I’m a planner. I make lists. I’ve learned that if we don’t make a plan, our days off run the risk of slipping away. Besides, the planning and preparation is all part of the fun.
This past Memorial Day Weekend, I let go and let my husband do things his way- loose and list-less. And it all worked out, despite one minor little hiccup.
Court’s childhood buddy would be in Denver so we left the weekend open to ensure we could meet up. (These two became fast friends when they both wore Dukes of Hazard belt buckles the first day of kindergarten.)
We met up for a Rockies/Cardinals baseball game and made plans to hike on Sunday. Due to scheduling and proximity, Court decided the Boulder area would be best. He researched the night before and picked the Forsythe Canyon Trail that leads to the northwestern portion of Gross Reservoir, just south of Boulder.
Despite the holiday weekend and perfect hiking weather, we had no problem finding a parking spot though it was definitely busy. The kid-friendly trail is a 2-mile round-trip jaunt, mostly shaded and mostly downhill on the way in. (Which also means it was slightly uphill on the way back, which means it was mostly whining from L for the second half.)
The trail follows Forsythe Creek and about three quarters of the way features a waterfall. After the falls we had to make a decision- turn around or do some bouldering with a six year old and a two year old on my back. I wouldn’t have given it a second thought if it was just Court and I but with the kiddos, it gave me pause. We decided to go for it.
It definitely required optimal family cooperation and was probably the cause for a sore neck and back, but we were rewarded with a sandy beach and rocky cove that opened up to the reservoir that is owned and managed by Denver Water.
But don’t bring your swimsuits. ‘No Swimming’ signs are posted due to injuries sustained by visitors who jump off the surrounding rocks. We also saw some questionable slime along the shoreline that kept us from even wanting to dunk our toes.
The only thing missing were our friends we intended to hike with.

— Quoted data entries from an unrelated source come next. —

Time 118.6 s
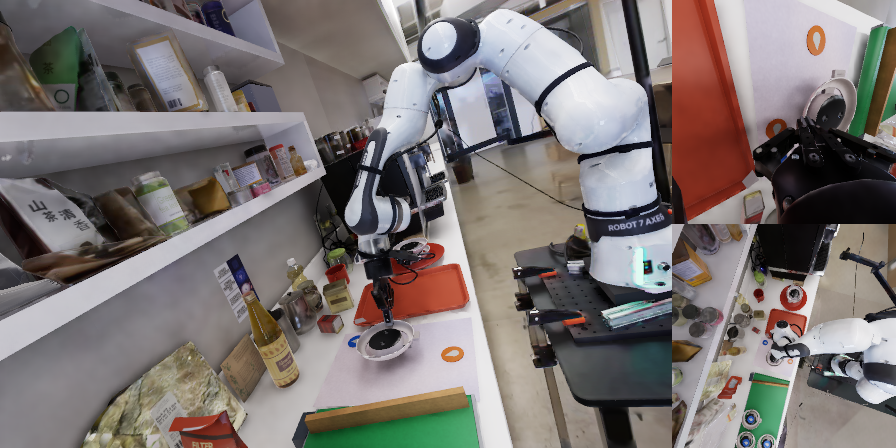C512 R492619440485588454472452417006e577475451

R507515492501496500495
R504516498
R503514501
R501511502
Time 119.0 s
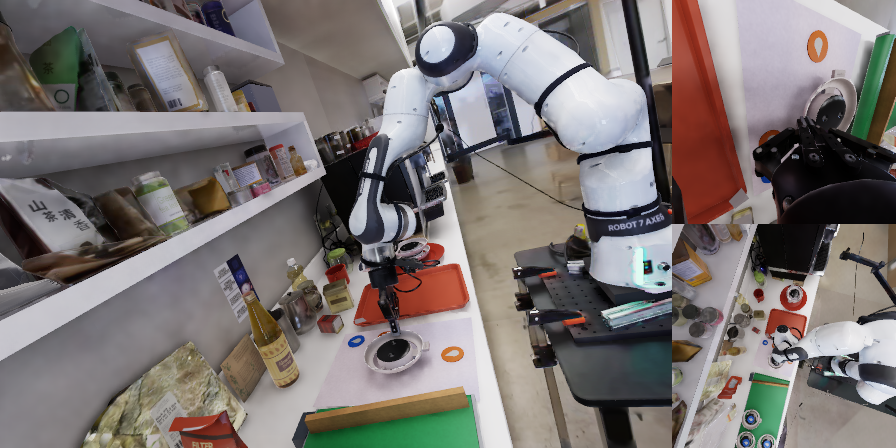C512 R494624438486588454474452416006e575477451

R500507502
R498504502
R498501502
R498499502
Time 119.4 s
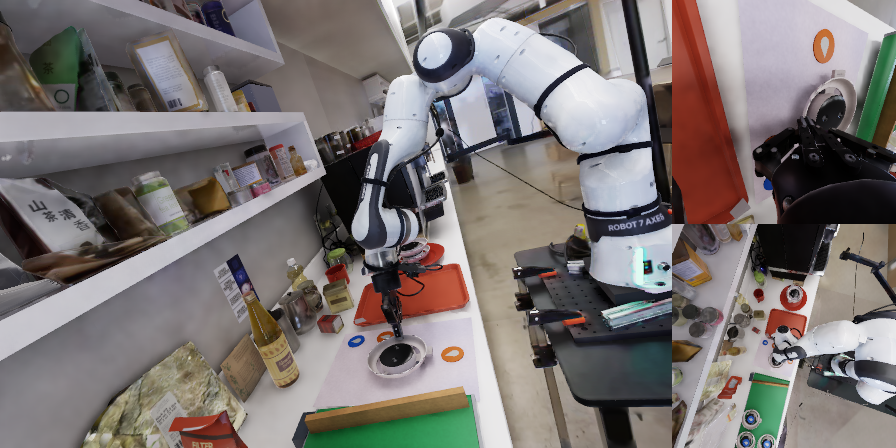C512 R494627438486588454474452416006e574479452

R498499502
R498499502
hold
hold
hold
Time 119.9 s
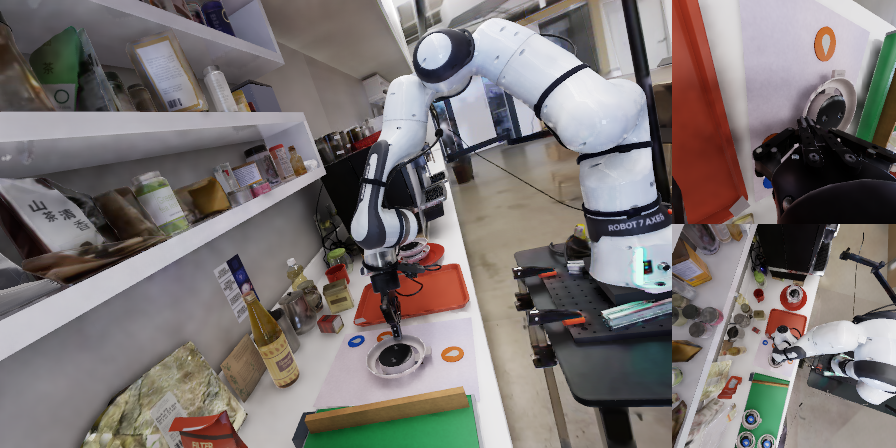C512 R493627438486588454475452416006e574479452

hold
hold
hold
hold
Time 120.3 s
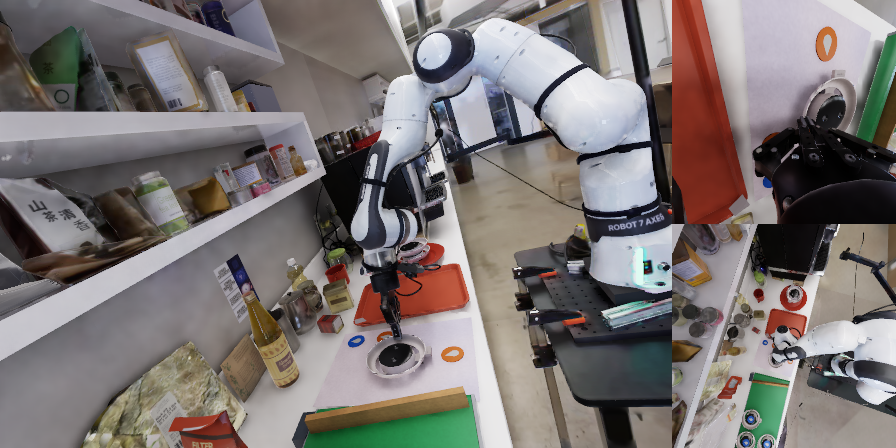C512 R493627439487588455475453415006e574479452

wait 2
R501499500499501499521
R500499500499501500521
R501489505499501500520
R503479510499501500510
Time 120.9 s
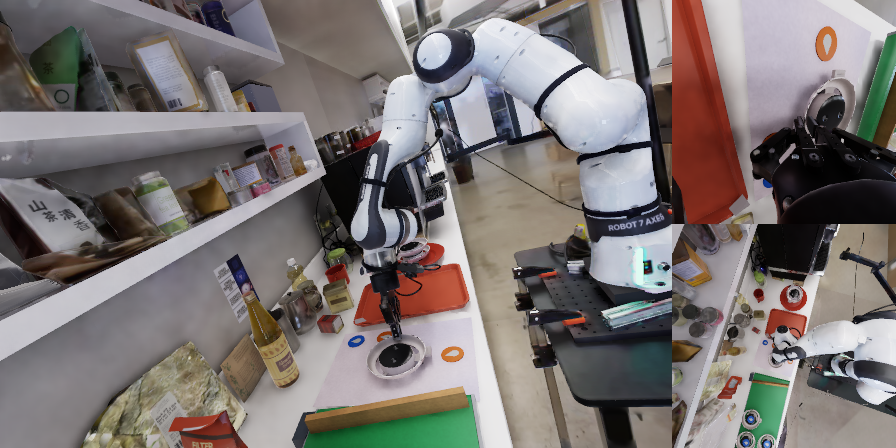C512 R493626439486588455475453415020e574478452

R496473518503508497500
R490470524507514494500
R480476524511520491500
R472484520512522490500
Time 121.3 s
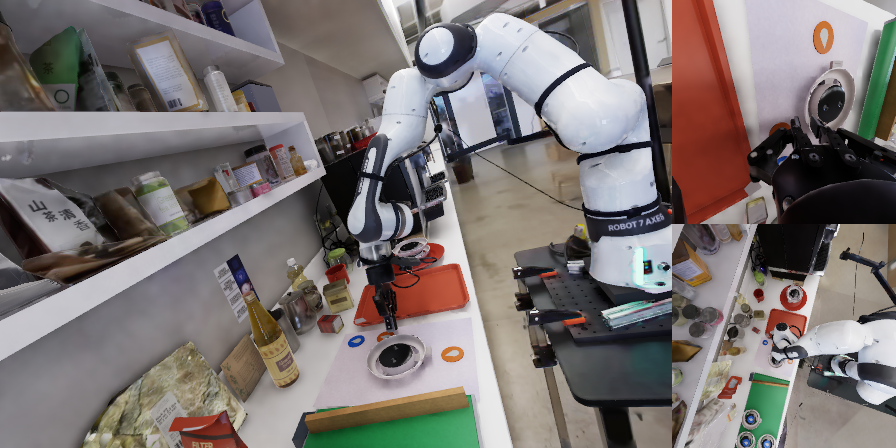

1. Meet your Hiking Party Prior to Losing Cell Service (and it’s helpful to know the vehicles each other will be driving)
As we well know, there is no cell service in these gorgeous canyons that lie to our west. But for this casual meet-up we had just set a time and place. So we waited around at the trailhead for a while, but decided to go ahead and start, not sure if our friends were going to make it and no way to confirm. We figured at our pace, if they showed up we’d run into them on the trail. But that’s if we went the same distance on the trail. When we ran into them as we returned to the lot we found out they’d arrived late and did the trail but turned around at the waterfall. I was reminded of those math problems in high school with the two trains traveling at different speeds leaving at different times… I was never very good at those… Although we didn’t get to hike together, luckily we didn’t let the mishap keep any of us from enjoying the trail and gorgeous spring weather.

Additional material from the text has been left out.